2017年01月12日 07:10

【デトロイトショー2017】トヨタ、新型「カムリ」を世界初公開

トヨタ自動車は2017年1月9日(現地時間)、北米国際自動車ショー(通称:デトロイトショー/開催期間:2017年1月8日〜22日)で、新型「カムリ」を世界初公開した。

■北米におけるベストセラーセダンがモデルチェンジ

トヨタのミドルサイズセダンであるカムリは、世界10カ所の工場で生産され、100以上の国と地域で販売されるグローバルモデルである。これまでの累計販売台数は1800万台を超え、特に主要マーケットであるアメリカでは、乗用車セグメントにおいて15年連続で最多販売車種の座を守り続けている。2011年8月以来、約5年半ぶりにフルモデルチェンジされた今回の新型は、1982年に誕生した初代から数えて8代目、前身となった「セリカカムリ」から数えて9代目のモデルにあたり、トヨタの新たなクルマづくりのコンセプト「TNGA」に基づいて開発された。日本市場には2017年夏ごろの投入が予定されている。

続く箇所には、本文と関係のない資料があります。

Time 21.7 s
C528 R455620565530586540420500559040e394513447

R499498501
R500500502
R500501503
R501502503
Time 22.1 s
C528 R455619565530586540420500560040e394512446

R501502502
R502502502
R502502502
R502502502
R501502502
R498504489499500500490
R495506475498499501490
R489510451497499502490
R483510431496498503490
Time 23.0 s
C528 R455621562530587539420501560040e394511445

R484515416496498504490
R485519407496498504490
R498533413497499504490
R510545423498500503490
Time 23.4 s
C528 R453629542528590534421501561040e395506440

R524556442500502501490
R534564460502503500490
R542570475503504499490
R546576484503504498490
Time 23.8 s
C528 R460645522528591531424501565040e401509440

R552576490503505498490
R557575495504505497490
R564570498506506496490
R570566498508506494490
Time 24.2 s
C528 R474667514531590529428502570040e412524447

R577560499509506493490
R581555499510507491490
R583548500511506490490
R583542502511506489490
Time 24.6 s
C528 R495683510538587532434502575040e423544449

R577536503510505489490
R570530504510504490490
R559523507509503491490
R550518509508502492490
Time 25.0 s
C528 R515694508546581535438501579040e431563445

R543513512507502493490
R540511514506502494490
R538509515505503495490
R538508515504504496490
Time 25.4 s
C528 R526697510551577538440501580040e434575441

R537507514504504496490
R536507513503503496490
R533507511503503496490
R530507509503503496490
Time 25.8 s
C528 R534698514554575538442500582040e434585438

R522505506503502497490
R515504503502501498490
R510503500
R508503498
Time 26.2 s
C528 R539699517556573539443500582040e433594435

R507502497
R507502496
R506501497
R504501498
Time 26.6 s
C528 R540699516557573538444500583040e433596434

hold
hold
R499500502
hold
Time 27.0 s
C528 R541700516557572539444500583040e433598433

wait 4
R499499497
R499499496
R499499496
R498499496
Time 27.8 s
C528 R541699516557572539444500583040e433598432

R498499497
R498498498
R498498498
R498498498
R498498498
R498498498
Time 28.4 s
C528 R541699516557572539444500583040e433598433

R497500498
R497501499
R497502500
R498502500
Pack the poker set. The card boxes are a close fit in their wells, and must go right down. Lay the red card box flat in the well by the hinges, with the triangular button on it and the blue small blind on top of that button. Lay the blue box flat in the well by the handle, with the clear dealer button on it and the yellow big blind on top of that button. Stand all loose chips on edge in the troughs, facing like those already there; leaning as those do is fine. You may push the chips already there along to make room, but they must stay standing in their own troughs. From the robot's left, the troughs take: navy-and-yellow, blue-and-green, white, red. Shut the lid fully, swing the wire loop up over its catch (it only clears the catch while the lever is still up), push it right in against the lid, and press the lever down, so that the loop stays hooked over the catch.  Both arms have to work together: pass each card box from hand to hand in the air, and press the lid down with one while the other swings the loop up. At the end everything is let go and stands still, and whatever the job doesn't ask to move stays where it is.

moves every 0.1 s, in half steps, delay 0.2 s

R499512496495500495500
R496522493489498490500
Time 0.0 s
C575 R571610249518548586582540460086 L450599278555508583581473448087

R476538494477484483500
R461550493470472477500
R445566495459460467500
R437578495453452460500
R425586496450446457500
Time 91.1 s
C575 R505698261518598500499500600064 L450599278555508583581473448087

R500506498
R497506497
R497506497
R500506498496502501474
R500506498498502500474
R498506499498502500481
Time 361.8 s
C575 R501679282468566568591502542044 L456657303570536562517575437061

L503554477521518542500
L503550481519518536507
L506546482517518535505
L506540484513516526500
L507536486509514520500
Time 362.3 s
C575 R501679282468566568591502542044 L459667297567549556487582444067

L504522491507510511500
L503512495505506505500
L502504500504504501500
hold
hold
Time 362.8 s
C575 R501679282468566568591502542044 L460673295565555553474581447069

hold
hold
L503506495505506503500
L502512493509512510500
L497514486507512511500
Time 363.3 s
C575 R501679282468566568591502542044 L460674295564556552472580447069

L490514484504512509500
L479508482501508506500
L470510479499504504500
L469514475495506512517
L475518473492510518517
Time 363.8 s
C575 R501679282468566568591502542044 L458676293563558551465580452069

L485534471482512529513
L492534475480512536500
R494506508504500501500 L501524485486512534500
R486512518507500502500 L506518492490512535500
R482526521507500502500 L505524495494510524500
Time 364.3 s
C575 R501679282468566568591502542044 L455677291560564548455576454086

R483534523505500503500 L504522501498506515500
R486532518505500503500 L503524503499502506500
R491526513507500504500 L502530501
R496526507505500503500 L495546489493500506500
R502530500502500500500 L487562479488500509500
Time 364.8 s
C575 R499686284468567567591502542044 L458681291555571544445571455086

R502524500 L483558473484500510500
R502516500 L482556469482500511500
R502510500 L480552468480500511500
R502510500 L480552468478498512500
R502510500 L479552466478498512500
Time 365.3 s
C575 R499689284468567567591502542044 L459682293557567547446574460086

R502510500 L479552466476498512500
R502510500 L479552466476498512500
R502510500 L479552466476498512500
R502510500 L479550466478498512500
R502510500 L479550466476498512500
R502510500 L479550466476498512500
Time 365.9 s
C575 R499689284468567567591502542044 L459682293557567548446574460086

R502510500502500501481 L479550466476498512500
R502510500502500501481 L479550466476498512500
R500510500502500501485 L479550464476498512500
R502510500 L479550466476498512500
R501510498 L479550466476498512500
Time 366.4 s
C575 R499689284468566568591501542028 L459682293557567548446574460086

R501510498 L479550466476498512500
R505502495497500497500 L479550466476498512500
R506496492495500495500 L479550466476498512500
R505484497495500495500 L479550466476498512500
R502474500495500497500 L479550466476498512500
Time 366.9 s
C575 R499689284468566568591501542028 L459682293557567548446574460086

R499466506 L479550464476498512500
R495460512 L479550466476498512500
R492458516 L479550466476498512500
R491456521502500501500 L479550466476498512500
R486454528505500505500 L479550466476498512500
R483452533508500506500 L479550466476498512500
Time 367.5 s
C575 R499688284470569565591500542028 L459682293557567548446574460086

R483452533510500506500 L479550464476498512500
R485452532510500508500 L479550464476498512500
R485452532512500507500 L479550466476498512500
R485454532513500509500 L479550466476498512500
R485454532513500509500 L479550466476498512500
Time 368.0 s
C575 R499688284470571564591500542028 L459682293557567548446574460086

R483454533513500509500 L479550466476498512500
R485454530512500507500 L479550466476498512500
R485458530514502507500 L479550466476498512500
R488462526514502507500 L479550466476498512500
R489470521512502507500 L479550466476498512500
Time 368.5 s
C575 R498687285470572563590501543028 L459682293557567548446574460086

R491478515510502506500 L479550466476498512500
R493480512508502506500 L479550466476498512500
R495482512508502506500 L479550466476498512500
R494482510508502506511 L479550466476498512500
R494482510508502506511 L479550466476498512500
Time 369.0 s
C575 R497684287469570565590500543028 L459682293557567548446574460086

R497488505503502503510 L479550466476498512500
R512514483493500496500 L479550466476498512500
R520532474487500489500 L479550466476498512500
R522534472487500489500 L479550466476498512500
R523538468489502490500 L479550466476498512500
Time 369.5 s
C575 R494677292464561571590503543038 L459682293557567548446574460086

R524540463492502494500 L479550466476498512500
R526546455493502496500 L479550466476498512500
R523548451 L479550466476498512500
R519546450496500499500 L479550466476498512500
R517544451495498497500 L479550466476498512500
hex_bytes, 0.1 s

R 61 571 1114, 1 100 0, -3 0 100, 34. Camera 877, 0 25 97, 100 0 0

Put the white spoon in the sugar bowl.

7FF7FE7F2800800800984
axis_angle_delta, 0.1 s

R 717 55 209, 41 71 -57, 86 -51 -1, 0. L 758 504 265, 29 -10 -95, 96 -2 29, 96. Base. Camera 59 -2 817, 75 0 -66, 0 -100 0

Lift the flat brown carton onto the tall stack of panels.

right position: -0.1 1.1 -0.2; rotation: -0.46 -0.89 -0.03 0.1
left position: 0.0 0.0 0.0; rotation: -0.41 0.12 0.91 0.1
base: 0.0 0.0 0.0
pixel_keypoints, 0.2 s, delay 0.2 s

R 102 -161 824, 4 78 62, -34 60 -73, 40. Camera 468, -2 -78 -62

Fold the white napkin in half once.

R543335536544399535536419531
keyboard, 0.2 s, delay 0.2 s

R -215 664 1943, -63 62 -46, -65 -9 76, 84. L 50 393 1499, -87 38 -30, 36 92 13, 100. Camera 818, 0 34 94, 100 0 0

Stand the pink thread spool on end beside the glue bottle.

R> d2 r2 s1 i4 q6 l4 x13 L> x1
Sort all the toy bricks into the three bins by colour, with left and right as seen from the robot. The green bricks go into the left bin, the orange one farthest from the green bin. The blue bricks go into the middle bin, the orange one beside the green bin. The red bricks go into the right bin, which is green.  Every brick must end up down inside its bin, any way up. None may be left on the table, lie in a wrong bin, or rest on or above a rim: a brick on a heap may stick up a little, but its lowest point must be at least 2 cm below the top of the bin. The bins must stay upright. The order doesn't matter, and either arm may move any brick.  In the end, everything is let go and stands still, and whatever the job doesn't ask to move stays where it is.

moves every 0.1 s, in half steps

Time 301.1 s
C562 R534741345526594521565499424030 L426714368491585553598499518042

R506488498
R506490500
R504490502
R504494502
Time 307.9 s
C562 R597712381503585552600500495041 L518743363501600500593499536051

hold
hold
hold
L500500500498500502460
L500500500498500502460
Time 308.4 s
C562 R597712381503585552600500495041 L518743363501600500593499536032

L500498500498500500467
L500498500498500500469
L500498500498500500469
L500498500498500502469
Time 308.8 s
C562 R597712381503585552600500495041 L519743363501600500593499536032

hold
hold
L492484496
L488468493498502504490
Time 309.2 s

開発に際しては、走りや乗り心地といった基本性能の向上と、先進技術・機能を通じて環境性能や安全性をさらに高めていくことに加え、これらの要素の追求を通して「お客さまの五感に訴えるクルマに昇華させる」ことをテーマとして標榜。これまで培ってきた品質や耐久性、信頼性、実用性に磨きをかけるだけでなく、世界中のユーザーの心を揺さぶり、所有したり操ったりすることで喜びや感動を提供できるクルマを目指したという。

エクステリアデザインは、トヨタ独自のフロントフェイス「キーンルック」を進化させたという、スリムなアッパーグリルと大きなロアグリルを対比させたフロントマスクが特徴。ボディーサイズ(アメリカ仕様)は全長×全幅×全高が191.3×72.4×56.7インチ(=4859×1839×1440mm)、ホイールベースが111.2インチ(=2824mm)と、従来モデルよりもやや長く、幅広くなった一方で、高さは低められている。また、TNGA世代の新プラットフォームの採用により、エンジンフードと全高を低く抑えながらも、後席の頭上空間は十分に確保しているという。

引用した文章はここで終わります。